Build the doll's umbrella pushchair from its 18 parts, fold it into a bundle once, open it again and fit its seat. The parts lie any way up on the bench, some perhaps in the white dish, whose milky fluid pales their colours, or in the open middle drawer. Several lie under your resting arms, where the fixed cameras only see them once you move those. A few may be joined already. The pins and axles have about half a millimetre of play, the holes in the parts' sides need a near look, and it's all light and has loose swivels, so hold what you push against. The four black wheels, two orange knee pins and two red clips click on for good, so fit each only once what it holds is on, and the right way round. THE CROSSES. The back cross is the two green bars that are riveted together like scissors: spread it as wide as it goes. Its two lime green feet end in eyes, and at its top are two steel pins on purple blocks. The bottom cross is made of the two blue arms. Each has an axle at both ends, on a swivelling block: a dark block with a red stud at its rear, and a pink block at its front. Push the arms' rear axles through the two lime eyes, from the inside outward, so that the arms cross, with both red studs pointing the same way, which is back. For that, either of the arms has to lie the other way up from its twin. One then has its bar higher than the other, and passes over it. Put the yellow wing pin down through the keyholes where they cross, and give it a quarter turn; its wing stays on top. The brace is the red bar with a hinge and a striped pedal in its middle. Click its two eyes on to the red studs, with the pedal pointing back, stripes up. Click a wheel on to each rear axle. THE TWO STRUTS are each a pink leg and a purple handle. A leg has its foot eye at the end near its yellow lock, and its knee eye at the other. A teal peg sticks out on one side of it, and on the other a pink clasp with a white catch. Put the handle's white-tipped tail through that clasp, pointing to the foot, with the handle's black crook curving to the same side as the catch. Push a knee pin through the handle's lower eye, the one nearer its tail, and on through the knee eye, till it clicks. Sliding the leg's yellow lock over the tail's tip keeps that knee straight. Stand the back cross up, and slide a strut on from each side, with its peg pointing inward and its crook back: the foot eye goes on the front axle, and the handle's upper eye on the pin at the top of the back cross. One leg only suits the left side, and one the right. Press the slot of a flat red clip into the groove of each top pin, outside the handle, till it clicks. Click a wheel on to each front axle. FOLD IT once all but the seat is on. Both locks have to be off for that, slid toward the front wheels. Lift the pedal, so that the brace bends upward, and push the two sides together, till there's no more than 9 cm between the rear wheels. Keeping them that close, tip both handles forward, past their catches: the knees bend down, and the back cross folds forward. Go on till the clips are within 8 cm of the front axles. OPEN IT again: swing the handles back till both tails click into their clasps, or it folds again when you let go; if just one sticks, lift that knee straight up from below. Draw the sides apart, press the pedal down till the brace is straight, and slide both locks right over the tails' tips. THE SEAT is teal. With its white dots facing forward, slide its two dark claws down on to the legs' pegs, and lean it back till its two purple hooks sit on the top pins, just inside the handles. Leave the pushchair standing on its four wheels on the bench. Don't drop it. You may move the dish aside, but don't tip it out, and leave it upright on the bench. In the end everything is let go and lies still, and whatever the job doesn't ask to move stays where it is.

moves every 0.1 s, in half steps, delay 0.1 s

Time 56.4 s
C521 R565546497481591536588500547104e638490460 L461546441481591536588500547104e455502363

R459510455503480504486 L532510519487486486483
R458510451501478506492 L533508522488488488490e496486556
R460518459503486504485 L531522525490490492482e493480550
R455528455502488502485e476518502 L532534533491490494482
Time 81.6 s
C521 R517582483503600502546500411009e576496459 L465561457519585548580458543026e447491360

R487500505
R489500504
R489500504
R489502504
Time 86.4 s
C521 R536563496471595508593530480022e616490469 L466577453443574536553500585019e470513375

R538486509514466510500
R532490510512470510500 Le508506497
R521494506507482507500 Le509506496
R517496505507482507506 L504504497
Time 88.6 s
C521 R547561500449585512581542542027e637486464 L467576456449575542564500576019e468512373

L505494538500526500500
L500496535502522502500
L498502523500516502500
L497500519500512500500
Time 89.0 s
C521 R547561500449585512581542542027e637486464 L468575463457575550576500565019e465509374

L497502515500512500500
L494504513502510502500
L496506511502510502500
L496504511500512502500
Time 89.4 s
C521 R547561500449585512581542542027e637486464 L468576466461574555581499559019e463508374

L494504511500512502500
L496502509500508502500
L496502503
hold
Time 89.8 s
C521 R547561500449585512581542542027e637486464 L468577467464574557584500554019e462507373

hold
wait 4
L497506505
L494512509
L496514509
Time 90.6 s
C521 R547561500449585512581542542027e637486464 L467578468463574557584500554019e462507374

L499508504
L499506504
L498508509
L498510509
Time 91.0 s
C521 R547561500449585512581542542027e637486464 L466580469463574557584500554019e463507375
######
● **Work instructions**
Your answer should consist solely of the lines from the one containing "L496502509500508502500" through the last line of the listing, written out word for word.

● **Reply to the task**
L496502509500508502500
L496502503
hold
Time 89.8 s
C521 R547561500449585512581542542027e637486464 L468577467464574557584500554019e462507373

hold
wait 4
L497506505
L494512509
L496514509
Time 90.6 s
C521 R547561500449585512581542542027e637486464 L467578468463574557584500554019e462507374

L499508504
L499506504
L498508509
L498510509
Time 91.0 s
C521 R547561500449585512581542542027e637486464 L466580469463574557584500554019e463507375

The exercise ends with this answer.